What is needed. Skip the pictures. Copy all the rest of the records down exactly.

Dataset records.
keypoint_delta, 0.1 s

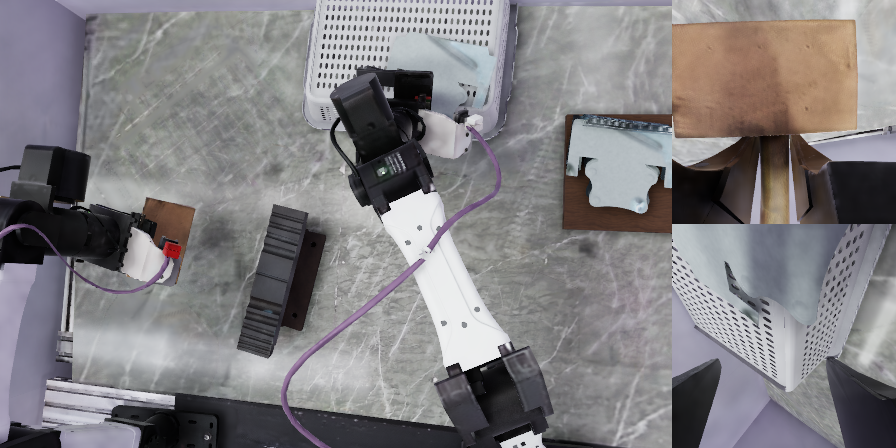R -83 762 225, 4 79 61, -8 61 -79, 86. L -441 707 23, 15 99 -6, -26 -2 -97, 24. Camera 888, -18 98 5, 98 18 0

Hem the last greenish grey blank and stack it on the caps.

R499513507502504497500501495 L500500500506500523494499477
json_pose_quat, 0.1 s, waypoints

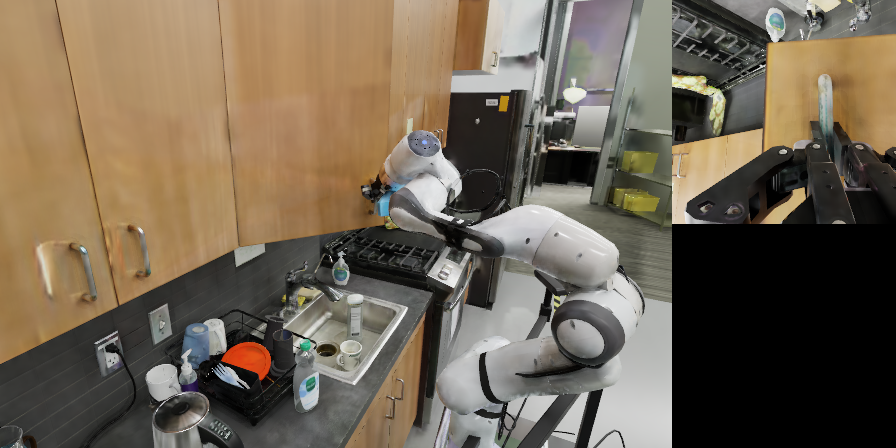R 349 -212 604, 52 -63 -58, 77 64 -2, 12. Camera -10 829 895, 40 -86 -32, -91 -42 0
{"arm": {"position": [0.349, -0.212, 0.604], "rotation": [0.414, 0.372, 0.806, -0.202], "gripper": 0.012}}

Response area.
keypoint_delta, 0.1 s

R -83 762 225, 4 79 61, -8 61 -79, 86. L -441 707 23, 15 99 -6, -26 -2 -97, 24. Camera 888, -18 98 5, 98 18 0

Hem the last greenish grey blank and stack it on the caps.

R499513507502504497500501495 L500500500506500523494499477
json_pose_quat, 0.1 s, waypoints

R 349 -212 604, 52 -63 -58, 77 64 -2, 12. Camera -10 829 895, 40 -86 -32, -91 -42 0
{"arm": {"position": [0.349, -0.212, 0.604], "rotation": [0.414, 0.372, 0.806, -0.202], "gripper": 0.012}}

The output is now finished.